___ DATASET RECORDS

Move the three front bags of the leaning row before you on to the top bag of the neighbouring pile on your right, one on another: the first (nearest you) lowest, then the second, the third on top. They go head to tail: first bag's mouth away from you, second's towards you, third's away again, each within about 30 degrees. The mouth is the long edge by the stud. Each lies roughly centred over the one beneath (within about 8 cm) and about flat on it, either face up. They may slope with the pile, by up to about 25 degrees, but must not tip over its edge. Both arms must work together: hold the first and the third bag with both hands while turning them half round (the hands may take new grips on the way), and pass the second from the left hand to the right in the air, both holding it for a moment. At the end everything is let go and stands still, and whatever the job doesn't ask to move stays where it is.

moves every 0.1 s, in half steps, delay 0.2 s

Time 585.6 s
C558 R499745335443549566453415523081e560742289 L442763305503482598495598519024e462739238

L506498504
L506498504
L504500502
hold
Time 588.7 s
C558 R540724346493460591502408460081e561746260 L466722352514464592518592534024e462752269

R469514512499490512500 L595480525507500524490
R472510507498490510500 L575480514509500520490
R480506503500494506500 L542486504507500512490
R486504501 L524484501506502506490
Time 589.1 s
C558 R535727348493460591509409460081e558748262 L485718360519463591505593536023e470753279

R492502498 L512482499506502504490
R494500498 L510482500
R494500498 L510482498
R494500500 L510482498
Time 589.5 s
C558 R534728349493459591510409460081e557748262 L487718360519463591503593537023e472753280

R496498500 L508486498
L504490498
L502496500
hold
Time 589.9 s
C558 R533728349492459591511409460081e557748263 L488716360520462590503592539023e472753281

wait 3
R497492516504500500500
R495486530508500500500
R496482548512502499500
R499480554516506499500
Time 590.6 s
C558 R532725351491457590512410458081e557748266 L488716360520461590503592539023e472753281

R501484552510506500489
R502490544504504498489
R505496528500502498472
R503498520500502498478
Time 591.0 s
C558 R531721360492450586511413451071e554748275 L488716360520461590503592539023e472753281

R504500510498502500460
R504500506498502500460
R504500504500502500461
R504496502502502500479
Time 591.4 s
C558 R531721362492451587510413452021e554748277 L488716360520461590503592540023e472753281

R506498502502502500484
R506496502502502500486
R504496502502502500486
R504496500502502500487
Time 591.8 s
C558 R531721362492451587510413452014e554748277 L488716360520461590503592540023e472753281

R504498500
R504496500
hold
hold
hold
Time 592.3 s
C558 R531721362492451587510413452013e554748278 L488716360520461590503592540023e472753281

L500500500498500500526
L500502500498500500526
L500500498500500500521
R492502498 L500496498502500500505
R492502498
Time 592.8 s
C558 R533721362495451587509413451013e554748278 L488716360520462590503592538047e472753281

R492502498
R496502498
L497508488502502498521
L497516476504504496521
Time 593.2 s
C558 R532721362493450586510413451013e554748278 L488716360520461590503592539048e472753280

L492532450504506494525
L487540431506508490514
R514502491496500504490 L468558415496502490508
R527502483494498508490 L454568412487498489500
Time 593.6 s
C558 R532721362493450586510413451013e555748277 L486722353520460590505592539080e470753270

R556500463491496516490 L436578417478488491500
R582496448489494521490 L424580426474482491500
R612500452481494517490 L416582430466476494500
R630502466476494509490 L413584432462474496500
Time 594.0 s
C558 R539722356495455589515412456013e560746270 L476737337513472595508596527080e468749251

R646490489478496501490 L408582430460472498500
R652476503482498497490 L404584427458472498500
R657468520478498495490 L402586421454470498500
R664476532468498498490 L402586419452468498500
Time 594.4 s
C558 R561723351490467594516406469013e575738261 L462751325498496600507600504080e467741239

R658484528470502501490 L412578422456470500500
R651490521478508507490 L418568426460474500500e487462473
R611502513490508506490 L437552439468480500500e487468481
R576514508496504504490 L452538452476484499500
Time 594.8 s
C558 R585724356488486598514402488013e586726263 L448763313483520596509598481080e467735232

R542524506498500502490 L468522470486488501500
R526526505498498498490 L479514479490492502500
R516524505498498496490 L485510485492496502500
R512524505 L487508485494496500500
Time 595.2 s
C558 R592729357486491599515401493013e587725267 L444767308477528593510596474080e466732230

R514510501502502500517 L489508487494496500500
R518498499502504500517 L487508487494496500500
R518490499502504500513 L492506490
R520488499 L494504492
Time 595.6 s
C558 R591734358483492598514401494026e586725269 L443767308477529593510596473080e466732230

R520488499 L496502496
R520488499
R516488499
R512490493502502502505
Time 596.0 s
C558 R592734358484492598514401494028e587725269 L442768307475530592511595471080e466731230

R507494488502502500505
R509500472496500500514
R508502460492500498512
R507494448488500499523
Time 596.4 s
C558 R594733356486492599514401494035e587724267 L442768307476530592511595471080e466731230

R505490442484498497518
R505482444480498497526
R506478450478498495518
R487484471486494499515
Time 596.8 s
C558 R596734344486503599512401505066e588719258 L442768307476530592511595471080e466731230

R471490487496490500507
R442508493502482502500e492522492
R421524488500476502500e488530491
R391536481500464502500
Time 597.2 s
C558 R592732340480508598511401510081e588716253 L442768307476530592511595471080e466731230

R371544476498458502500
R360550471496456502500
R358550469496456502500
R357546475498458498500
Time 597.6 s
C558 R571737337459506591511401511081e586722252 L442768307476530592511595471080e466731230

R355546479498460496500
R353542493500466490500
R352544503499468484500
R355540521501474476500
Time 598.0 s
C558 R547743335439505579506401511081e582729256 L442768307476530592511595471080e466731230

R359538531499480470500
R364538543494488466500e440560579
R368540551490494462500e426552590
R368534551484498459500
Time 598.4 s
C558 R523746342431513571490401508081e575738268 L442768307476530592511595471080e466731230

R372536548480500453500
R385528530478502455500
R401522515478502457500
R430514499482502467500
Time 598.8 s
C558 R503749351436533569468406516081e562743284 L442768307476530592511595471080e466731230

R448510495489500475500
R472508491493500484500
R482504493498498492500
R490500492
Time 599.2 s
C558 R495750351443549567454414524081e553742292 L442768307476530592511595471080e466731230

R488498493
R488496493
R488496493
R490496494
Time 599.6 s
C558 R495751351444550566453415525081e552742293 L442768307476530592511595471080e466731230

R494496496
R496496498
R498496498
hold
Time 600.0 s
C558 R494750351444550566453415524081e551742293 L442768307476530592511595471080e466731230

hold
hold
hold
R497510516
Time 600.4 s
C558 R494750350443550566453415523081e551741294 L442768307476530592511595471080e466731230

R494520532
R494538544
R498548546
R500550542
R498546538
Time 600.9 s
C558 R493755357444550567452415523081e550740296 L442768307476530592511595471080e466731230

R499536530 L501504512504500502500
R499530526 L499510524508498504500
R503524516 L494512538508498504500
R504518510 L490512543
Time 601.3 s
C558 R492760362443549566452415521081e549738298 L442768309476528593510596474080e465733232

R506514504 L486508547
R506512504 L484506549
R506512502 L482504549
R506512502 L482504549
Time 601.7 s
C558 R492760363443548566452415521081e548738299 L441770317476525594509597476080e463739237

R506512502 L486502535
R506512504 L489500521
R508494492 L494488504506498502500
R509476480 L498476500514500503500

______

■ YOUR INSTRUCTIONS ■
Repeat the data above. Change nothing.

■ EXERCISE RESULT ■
Move the three front bags of the leaning row before you on to the top bag of the neighbouring pile on your right, one on another: the first (nearest you) lowest, then the second, the third on top. They go head to tail: first bag's mouth away from you, second's towards you, third's away again, each within about 30 degrees. The mouth is the long edge by the stud. Each lies roughly centred over the one beneath (within about 8 cm) and about flat on it, either face up. They may slope with the pile, by up to about 25 degrees, but must not tip over its edge. Both arms must work together: hold the first and the third bag with both hands while turning them half round (the hands may take new grips on the way), and pass the second from the left hand to the right in the air, both holding it for a moment. At the end everything is let go and stands still, and whatever the job doesn't ask to move stays where it is.

moves every 0.1 s, in half steps, delay 0.2 s

Time 585.6 s
C558 R499745335443549566453415523081e560742289 L442763305503482598495598519024e462739238

L506498504
L506498504
L504500502
hold
Time 588.7 s
C558 R540724346493460591502408460081e561746260 L466722352514464592518592534024e462752269

R469514512499490512500 L595480525507500524490
R472510507498490510500 L575480514509500520490
R480506503500494506500 L542486504507500512490
R486504501 L524484501506502506490
Time 589.1 s
C558 R535727348493460591509409460081e558748262 L485718360519463591505593536023e470753279

R492502498 L512482499506502504490
R494500498 L510482500
R494500498 L510482498
R494500500 L510482498
Time 589.5 s
C558 R534728349493459591510409460081e557748262 L487718360519463591503593537023e472753280

R496498500 L508486498
L504490498
L502496500
hold
Time 589.9 s
C558 R533728349492459591511409460081e557748263 L488716360520462590503592539023e472753281

wait 3
R497492516504500500500
R495486530508500500500
R496482548512502499500
R499480554516506499500
Time 590.6 s
C558 R532725351491457590512410458081e557748266 L488716360520461590503592539023e472753281

R501484552510506500489
R502490544504504498489
R505496528500502498472
R503498520500502498478
Time 591.0 s
C558 R531721360492450586511413451071e554748275 L488716360520461590503592539023e472753281

R504500510498502500460
R504500506498502500460
R504500504500502500461
R504496502502502500479
Time 591.4 s
C558 R531721362492451587510413452021e554748277 L488716360520461590503592540023e472753281

R506498502502502500484
R506496502502502500486
R504496502502502500486
R504496500502502500487
Time 591.8 s
C558 R531721362492451587510413452014e554748277 L488716360520461590503592540023e472753281

R504498500
R504496500
hold
hold
hold
Time 592.3 s
C558 R531721362492451587510413452013e554748278 L488716360520461590503592540023e472753281

L500500500498500500526
L500502500498500500526
L500500498500500500521
R492502498 L500496498502500500505
R492502498
Time 592.8 s
C558 R533721362495451587509413451013e554748278 L488716360520462590503592538047e472753281

R492502498
R496502498
L497508488502502498521
L497516476504504496521
Time 593.2 s
C558 R532721362493450586510413451013e554748278 L488716360520461590503592539048e472753280

L492532450504506494525
L487540431506508490514
R514502491496500504490 L468558415496502490508
R527502483494498508490 L454568412487498489500
Time 593.6 s
C558 R532721362493450586510413451013e555748277 L486722353520460590505592539080e470753270

R556500463491496516490 L436578417478488491500
R582496448489494521490 L424580426474482491500
R612500452481494517490 L416582430466476494500
R630502466476494509490 L413584432462474496500
Time 594.0 s
C558 R539722356495455589515412456013e560746270 L476737337513472595508596527080e468749251

R646490489478496501490 L408582430460472498500
R652476503482498497490 L404584427458472498500
R657468520478498495490 L402586421454470498500
R664476532468498498490 L402586419452468498500
Time 594.4 s
C558 R561723351490467594516406469013e575738261 L462751325498496600507600504080e467741239

R658484528470502501490 L412578422456470500500
R651490521478508507490 L418568426460474500500e487462473
R611502513490508506490 L437552439468480500500e487468481
R576514508496504504490 L452538452476484499500
Time 594.8 s
C558 R585724356488486598514402488013e586726263 L448763313483520596509598481080e467735232

R542524506498500502490 L468522470486488501500
R526526505498498498490 L479514479490492502500
R516524505498498496490 L485510485492496502500
R512524505 L487508485494496500500
Time 595.2 s
C558 R592729357486491599515401493013e587725267 L444767308477528593510596474080e466732230

R514510501502502500517 L489508487494496500500
R518498499502504500517 L487508487494496500500
R518490499502504500513 L492506490
R520488499 L494504492
Time 595.6 s
C558 R591734358483492598514401494026e586725269 L443767308477529593510596473080e466732230

R520488499 L496502496
R520488499
R516488499
R512490493502502502505
Time 596.0 s
C558 R592734358484492598514401494028e587725269 L442768307475530592511595471080e466731230

R507494488502502500505
R509500472496500500514
R508502460492500498512
R507494448488500499523
Time 596.4 s
C558 R594733356486492599514401494035e587724267 L442768307476530592511595471080e466731230

R505490442484498497518
R505482444480498497526
R506478450478498495518
R487484471486494499515
Time 596.8 s
C558 R596734344486503599512401505066e588719258 L442768307476530592511595471080e466731230

R471490487496490500507
R442508493502482502500e492522492
R421524488500476502500e488530491
R391536481500464502500
Time 597.2 s
C558 R592732340480508598511401510081e588716253 L442768307476530592511595471080e466731230

R371544476498458502500
R360550471496456502500
R358550469496456502500
R357546475498458498500
Time 597.6 s
C558 R571737337459506591511401511081e586722252 L442768307476530592511595471080e466731230

R355546479498460496500
R353542493500466490500
R352544503499468484500
R355540521501474476500
Time 598.0 s
C558 R547743335439505579506401511081e582729256 L442768307476530592511595471080e466731230

R359538531499480470500
R364538543494488466500e440560579
R368540551490494462500e426552590
R368534551484498459500
Time 598.4 s
C558 R523746342431513571490401508081e575738268 L442768307476530592511595471080e466731230

R372536548480500453500
R385528530478502455500
R401522515478502457500
R430514499482502467500
Time 598.8 s
C558 R503749351436533569468406516081e562743284 L442768307476530592511595471080e466731230

R448510495489500475500
R472508491493500484500
R482504493498498492500
R490500492
Time 599.2 s
C558 R495750351443549567454414524081e553742292 L442768307476530592511595471080e466731230

R488498493
R488496493
R488496493
R490496494
Time 599.6 s
C558 R495751351444550566453415525081e552742293 L442768307476530592511595471080e466731230

R494496496
R496496498
R498496498
hold
Time 600.0 s
C558 R494750351444550566453415524081e551742293 L442768307476530592511595471080e466731230

hold
hold
hold
R497510516
Time 600.4 s
C558 R494750350443550566453415523081e551741294 L442768307476530592511595471080e466731230

R494520532
R494538544
R498548546
R500550542
R498546538
Time 600.9 s
C558 R493755357444550567452415523081e550740296 L442768307476530592511595471080e466731230

R499536530 L501504512504500502500
R499530526 L499510524508498504500
R503524516 L494512538508498504500
R504518510 L490512543
Time 601.3 s
C558 R492760362443549566452415521081e549738298 L442768309476528593510596474080e465733232

R506514504 L486508547
R506512504 L484506549
R506512502 L482504549
R506512502 L482504549
Time 601.7 s
C558 R492760363443548566452415521081e548738299 L441770317476525594509597476080e463739237

R506512502 L486502535
R506512504 L489500521
R508494492 L494488504506498502500
R509476480 L498476500514500503500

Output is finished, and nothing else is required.